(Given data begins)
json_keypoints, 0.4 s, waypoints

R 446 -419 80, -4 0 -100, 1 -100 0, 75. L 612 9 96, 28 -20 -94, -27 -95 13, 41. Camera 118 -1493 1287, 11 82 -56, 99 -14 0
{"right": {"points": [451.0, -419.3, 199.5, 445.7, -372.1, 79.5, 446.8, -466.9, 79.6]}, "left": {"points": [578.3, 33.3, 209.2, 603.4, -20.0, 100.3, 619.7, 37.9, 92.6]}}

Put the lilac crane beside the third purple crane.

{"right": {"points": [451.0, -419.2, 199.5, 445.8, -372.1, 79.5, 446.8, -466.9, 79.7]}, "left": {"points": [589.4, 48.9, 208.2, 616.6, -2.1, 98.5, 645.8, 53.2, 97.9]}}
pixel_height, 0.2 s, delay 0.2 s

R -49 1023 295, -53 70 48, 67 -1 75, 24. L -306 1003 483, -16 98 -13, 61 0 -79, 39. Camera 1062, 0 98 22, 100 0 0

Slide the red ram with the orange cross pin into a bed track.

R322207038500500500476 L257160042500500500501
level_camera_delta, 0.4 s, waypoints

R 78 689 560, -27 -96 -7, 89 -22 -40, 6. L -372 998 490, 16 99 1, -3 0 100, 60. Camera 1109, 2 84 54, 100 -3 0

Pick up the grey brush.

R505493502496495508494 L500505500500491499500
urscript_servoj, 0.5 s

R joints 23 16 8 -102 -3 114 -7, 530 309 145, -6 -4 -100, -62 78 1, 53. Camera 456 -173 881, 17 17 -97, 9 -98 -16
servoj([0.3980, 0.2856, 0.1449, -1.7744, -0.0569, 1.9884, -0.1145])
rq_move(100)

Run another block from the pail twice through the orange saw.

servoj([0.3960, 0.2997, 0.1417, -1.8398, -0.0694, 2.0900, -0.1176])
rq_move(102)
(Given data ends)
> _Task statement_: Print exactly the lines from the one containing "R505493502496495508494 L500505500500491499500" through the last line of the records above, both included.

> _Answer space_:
R505493502496495508494 L500505500500491499500
urscript_servoj, 0.5 s

R joints 23 16 8 -102 -3 114 -7, 530 309 145, -6 -4 -100, -62 78 1, 53. Camera 456 -173 881, 17 17 -97, 9 -98 -16
servoj([0.3980, 0.2856, 0.1449, -1.7744, -0.0569, 1.9884, -0.1145])
rq_move(100)

Run another block from the pail twice through the orange saw.

servoj([0.3960, 0.2997, 0.1417, -1.8398, -0.0694, 2.0900, -0.1176])
rq_move(102)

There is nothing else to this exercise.